The firestorm over the role of the moderator at the second presidential debate shows no signs of dying down. 

First came Tuesday night's event at Hofstra and before it was over there was a major controversy over whether moderator Candy Crowley should have interceded on President Obama’s behalf. 

But wait, there's more. Now we have her managing editor at CNN, Mark Whitaker, sending out an internal memo defending her performance, calling it a “superb job.”

In the memo, first made public by the website TMZ, Whitaker ignores the fact that Crowley herself publicly admitted after the debate that she wasn’t entirely correct when she said Obama did describe the attack on the U.S. consulate in Benghazi, Libya as a terrorist act in a Rose Garden statement one day later. 

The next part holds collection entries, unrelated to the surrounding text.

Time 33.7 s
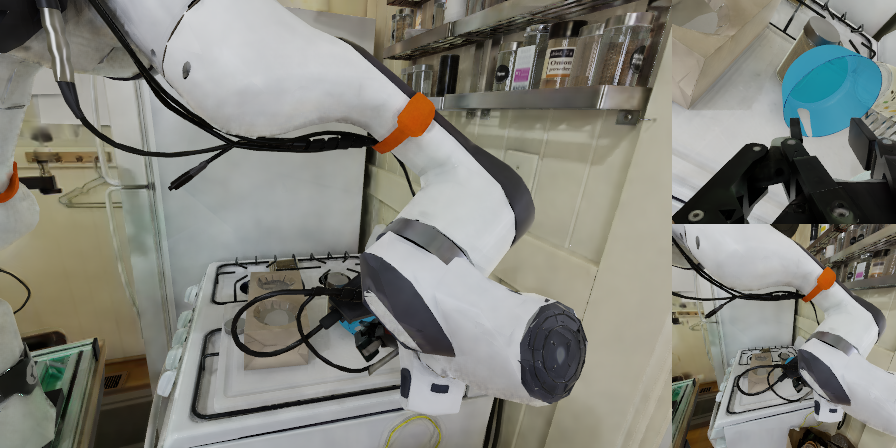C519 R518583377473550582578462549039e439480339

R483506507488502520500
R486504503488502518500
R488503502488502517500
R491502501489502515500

Mitt Romney said the president didn’t do it until weeks after the attack. He said on Tuesday night that the president continued to say the Sept. 11 attack that killed our ambassador to Libya and three other Americans was the result of anger at an anti-Muslim video produced in the United States and seen on YouTube.

"He did in fact call it an 'act of terror,'" Crowley said in the debate. She was referring to the part of Obama’s statement on Sept. 12 that "no acts of terror will ever shake the resolve of this great nation."

When a post-debate fact check of the transcript revealed that Obama was not directly referring to the Libya attack when he described “acts of terror,” Crowley revised her own remarks conceding that Romney “was right in the main.”